Having a business credit score is a must if you want to do any borrowing on behalf of your company, and though most business owners need a good score, they often don’t know the basics on how scores are calculated, or what is considered a good score. This article will tell you the importance of knowing your score before a loan application, and how to get the best score from all three major business credit reporting bureaus.
How Are Business Credit Scores Calculated?
Just like with a personal credit score, a business credit score is calculated by examining a number of different quantifiable factors. These factors can include things such as your payment history, your company size, whether you have current outstanding debts, as well as negative public records against your company. At times, even industry risk can lead to a lower credit score.
You might notice that many of these factors are also used to check out your regular personal finance credit score. This is normal, however, it’s important to remember that your personal finances will not impact a business score. Similarly, each major credit bureau has a slightly different algorithm for credit score calculation. Here’s what you need to know about each …
Dun and Bradstreet (PAYDEX)
PAYDEX is the top score used by lenders, and this means it’s the most important one. D&B is dollar weighted, and also happens to be the most performance-based of the three scores. This means that a good payment history will almost always yield a good score. Paying earlier is usually the only way to get a score of 90 to 100, so make sure to speed up payments if possible.
The best score you can get is a perfect 100 on PAYDEX, with scores of at least 80 being considered. A score of 50 to 79 is considered “middle of the road,” and will likely end up getting higher interest rates, or even rejection. A score below 50 is usually deemed high risk and unacceptable.
Intelliscore Plus From Experian
Experian’s score is based on both the potential as well as the actual performance of your company. Its score is used to predict how likely it is that your company will become delinquent in the next year, and much like PAYDEX, its score ranges from 0 to 100. 76 and up is considered a low-risk score, while anything under 25 is thought to be a high risk score.
It’s important to know that Intelliscore is calculated from over 800 different factors, so it’s often hard to control all of those scores. As long as you pay your bills on time and have a relatively low risk industry, you will be able to get a decent score.
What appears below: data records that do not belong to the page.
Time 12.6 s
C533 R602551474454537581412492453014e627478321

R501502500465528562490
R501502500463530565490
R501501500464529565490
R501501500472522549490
Fair Isaac is most regularly associated with personal credit, but they do business credit as well. This ranks people on how regularly they make payments on time, and the scores can range anywhere from 0 to 300. The higher the score, the better you stand. It’s also smart to know that high credit scores for SBSS also will take in the variety of accounts you have into consideration.
With FICO SBSS, getting a good score is pretty simple. The majority of the score is based on the length of a company’s history, as well as the number of on time payments. SBSS scores are used for SBA scores, and the current cutoff score is a minimum of 140. Most lenders will want to see a bare minimum of 160, though.
Why Check My Business Credit?
As a business owner, it’s up to you to keep an eye on all your financial accounts – and that includes your business credit, too. Business credit scores are very fluid, so keeping a regular check on them will allow you to know whether or not your company’s standing is improving, and whether you can get a loan if you need it.